With 40 and 46 in hand, the critical Stille–Migita coupling was performed under conditions previously developed in this laboratory for fragile polyunsaturated compounds and other demanding cases. ^[65] It is the combination of Pd(PPh₃)₄ as catalyst with CuTC as promotor and [Ph₂PO₂][NBu₄] as an effective yet essentially neutral tin scavenger that allowed the reaction to proceed even at 0 °C such that the configurational integrity of all stereochemical elements was preserved.[ ^13c , ⁶⁶ ] The remaining TBS ether in the resulting product was instantly deprotected with TASF in aqueous DMF; although these conditions are known as particularly mild, ^[67] we observed partial hydrolysis of the ketal. In the present context, this unexpected outcome was deemed a fortuitous coincidence as it furnished synthetic formosalide A (1) and (2) in a single operation for independent comparison with the spectra of the natural products. As forecasted by the model compound 32, the recorded NMR data of synthetic 2 were in excellent agreement with those of the authentic formosalide B reported in the literature. The comparison of synthetic 1 with formosalide A proved more difficult because this compound shows an interesting behavior in that the NMR spectrum is not static: a gentle drift of the ¹³C NMR signals with time and concentration is observed (see the SI), which is tentatively ascribed to slow conformational changes that come along with reorganization of the peripheral hydrogen bonding network. This phenomenon is well documented for polyhydroxylated macrocycles; ^[68] despite the slight fuzziness, the match between recorded and reported data can rightfully be regarded as excellent too. Moreover, the sign and magnitude of the [α]_D value of both compounds also correspond well to those of the natural products (see the SI). ^[9]
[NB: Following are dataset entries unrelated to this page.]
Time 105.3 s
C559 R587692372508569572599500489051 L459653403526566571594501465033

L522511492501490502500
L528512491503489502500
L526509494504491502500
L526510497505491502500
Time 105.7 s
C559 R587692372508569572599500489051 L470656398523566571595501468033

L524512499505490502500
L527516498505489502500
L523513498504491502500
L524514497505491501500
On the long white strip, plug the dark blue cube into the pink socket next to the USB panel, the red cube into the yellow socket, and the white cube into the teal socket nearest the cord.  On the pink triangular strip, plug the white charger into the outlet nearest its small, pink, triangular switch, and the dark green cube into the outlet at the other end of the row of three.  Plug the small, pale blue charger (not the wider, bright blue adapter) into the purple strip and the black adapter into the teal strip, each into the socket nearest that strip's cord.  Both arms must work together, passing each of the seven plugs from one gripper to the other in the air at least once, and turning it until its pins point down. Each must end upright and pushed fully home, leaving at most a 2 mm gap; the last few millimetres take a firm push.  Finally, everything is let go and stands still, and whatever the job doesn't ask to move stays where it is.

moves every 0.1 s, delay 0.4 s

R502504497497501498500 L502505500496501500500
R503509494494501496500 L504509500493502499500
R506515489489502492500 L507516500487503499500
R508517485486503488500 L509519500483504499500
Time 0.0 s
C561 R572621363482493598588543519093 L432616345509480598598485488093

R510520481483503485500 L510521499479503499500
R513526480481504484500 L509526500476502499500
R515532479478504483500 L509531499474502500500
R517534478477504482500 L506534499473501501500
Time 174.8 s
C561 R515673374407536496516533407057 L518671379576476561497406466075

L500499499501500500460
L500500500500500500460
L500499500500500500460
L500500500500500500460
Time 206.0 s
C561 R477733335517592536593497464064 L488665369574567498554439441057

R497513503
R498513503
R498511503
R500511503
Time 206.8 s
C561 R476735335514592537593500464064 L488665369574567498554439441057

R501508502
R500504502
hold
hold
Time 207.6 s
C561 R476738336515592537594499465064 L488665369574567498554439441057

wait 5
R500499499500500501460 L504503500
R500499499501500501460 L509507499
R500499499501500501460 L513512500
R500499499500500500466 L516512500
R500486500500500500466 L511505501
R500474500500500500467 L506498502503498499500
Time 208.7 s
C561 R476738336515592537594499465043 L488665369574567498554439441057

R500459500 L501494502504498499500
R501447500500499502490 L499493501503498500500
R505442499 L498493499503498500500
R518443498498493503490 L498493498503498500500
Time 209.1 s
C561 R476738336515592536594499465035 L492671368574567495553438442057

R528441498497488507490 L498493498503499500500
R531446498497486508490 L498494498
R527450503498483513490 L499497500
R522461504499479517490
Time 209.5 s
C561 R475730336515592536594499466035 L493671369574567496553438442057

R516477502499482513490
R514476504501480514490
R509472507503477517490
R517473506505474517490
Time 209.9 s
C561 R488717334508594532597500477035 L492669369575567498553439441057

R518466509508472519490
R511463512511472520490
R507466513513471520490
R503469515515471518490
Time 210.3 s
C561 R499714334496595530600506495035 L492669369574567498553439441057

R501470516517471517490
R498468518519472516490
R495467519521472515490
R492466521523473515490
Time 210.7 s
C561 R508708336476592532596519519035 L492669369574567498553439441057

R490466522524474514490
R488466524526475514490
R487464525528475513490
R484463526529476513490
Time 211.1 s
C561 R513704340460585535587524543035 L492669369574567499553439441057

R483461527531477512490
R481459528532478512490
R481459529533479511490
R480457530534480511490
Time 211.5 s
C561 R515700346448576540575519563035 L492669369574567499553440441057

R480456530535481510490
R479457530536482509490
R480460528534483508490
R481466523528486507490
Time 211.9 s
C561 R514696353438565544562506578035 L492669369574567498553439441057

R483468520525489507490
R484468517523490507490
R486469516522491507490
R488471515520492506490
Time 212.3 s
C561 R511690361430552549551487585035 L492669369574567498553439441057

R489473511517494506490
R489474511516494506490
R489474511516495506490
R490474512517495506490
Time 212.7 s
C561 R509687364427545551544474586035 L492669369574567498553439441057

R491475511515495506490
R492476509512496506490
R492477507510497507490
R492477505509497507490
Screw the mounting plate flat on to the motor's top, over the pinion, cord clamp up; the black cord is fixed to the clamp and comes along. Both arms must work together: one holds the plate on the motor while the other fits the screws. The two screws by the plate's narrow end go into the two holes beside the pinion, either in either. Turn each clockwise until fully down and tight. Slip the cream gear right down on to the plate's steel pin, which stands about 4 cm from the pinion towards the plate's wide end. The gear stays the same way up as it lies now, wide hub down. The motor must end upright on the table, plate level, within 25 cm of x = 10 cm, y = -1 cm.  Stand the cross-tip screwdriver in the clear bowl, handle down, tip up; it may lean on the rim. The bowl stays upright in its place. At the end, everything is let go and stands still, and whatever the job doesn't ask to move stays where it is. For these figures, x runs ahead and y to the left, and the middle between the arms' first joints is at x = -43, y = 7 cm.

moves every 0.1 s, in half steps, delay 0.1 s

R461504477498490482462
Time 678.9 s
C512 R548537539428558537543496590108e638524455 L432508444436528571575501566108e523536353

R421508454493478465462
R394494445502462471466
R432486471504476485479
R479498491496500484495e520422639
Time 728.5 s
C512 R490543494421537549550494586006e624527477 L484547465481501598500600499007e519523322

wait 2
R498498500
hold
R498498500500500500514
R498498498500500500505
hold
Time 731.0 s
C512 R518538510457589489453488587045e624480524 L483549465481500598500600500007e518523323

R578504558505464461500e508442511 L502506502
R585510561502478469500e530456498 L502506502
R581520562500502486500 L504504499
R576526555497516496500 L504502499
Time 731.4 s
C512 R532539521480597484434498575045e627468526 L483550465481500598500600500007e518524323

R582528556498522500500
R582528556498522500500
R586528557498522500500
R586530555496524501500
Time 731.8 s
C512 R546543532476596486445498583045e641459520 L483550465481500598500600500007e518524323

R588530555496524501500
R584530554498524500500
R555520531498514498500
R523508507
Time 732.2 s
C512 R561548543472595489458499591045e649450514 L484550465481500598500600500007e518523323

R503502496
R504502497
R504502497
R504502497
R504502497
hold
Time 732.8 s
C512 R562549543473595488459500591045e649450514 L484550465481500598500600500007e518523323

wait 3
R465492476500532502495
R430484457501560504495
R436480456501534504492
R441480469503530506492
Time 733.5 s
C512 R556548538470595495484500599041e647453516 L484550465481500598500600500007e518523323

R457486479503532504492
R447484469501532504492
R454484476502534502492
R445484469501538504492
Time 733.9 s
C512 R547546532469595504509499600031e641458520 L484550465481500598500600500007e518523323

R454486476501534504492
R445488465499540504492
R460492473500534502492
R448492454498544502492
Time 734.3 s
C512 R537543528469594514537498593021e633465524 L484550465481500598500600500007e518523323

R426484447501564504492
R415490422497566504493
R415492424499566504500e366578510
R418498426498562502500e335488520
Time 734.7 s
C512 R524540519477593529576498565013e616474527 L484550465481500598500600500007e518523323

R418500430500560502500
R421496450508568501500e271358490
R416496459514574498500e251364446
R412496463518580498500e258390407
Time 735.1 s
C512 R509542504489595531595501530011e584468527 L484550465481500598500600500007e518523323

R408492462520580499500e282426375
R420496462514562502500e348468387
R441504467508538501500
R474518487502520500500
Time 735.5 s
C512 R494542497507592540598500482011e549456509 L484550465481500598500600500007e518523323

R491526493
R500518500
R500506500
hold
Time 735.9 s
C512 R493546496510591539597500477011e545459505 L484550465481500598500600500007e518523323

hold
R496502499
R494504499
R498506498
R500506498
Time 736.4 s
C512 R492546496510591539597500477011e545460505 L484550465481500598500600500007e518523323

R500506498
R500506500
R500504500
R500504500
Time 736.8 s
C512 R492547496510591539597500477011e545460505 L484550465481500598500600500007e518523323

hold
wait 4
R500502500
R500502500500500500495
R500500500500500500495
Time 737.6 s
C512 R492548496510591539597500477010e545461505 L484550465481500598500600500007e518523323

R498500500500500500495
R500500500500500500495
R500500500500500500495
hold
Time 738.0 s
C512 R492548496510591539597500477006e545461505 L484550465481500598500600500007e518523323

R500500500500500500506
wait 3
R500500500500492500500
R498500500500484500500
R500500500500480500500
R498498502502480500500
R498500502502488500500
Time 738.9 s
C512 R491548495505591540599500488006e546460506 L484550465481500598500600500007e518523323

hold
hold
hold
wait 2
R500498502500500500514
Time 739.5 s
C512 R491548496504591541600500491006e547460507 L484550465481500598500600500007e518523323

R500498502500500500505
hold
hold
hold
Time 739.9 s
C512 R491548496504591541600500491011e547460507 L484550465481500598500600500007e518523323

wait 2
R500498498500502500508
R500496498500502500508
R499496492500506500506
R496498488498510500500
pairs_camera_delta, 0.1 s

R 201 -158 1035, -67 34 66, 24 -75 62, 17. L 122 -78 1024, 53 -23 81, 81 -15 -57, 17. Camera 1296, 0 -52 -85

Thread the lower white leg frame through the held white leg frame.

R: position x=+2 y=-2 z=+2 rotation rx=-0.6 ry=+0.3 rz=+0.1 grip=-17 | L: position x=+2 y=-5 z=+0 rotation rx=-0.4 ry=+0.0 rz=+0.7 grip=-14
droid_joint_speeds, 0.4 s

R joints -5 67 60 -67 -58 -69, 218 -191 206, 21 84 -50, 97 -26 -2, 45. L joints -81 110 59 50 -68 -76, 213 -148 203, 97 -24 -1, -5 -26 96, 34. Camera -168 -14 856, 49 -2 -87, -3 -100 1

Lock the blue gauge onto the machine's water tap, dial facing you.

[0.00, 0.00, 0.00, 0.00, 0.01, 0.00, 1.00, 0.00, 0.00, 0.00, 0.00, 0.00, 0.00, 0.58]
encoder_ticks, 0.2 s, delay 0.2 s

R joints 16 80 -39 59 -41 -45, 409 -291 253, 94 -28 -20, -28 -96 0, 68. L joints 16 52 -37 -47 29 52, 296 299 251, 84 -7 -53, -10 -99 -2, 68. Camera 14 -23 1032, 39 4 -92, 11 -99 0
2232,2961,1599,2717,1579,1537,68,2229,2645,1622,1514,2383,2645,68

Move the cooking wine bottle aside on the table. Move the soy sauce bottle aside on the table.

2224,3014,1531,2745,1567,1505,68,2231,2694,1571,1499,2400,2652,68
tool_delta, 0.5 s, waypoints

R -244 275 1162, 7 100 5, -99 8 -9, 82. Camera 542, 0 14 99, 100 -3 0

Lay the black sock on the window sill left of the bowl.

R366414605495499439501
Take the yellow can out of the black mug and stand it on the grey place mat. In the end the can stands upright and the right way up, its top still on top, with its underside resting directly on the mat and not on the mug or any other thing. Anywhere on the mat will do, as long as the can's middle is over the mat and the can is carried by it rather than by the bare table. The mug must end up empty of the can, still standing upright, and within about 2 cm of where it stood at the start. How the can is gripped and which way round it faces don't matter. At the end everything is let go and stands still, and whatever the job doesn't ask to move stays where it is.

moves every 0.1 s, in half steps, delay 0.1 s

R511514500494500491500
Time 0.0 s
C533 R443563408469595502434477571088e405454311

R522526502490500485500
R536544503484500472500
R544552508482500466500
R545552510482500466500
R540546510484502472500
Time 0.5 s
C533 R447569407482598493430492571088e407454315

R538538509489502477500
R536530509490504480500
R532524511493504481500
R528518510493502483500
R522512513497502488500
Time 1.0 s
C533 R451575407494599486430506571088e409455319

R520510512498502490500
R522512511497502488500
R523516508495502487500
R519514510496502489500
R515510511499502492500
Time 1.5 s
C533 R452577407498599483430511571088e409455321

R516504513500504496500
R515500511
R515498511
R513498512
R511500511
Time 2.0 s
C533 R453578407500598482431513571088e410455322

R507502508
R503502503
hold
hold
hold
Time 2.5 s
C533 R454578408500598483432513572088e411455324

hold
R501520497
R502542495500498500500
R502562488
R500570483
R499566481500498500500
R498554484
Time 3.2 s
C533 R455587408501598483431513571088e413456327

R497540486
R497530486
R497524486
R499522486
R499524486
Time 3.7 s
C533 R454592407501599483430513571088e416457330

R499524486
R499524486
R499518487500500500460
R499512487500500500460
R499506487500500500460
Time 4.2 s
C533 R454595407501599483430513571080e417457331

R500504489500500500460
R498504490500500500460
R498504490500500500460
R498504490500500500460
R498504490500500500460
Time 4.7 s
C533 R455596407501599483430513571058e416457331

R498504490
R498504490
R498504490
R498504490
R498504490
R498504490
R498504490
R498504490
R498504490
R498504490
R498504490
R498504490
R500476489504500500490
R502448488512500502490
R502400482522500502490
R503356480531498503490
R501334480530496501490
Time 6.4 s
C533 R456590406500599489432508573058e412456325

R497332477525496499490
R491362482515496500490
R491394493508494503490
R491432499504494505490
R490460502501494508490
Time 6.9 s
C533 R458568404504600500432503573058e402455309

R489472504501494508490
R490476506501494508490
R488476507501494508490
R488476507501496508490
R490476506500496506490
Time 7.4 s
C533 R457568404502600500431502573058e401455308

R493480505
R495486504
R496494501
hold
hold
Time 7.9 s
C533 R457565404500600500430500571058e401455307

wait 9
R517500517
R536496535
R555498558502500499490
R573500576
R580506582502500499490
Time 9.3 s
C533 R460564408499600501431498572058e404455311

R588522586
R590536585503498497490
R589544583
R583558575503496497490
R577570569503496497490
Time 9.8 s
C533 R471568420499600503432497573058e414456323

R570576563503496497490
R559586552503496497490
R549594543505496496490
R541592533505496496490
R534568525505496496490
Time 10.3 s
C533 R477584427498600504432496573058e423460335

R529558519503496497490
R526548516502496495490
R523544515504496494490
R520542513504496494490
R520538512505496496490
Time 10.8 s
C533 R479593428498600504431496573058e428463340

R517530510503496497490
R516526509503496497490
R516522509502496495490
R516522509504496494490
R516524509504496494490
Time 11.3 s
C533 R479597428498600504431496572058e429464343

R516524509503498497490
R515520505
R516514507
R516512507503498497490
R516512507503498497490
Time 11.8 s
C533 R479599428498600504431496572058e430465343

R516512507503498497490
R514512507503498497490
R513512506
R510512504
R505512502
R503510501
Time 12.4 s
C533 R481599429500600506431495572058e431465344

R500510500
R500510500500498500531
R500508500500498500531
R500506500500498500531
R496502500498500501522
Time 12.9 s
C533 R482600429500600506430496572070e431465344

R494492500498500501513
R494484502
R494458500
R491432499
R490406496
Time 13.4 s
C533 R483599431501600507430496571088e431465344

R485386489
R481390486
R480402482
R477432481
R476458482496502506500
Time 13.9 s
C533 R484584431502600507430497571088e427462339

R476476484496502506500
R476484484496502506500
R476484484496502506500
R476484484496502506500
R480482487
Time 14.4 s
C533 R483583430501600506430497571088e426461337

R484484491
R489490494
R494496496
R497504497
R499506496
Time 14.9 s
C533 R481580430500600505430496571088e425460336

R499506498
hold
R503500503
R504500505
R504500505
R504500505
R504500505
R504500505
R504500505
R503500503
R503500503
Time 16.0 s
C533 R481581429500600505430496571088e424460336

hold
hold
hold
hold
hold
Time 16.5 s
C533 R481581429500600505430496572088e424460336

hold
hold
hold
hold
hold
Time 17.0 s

Therefore, we claim with confidence that the relative and absolute configuration of formosalide A and B are correctly described by structures 1 and 2, respectively. The project had originally been designed to cover the entire ensemble of eight conceivable isomers, as required for an ultimate proof. For favorable circumstances, however, the preparation of three model compounds ^[58] and of a single product diastereomer sufficed to make a convincing case, allowing us to establish the most likely stereostructure of these marine natural products. The project bears witness of the excellent level of contemporary catalyst‐controlled asymmetric synthesis as well as of the great strides that macrocycle formation owes the advent of metathesis in general and RCAM in particular. These methods form a sound basis for future forays of our laboratory into transannular chemistry, a highly promising field in which a similar level of confidence has yet to be attained.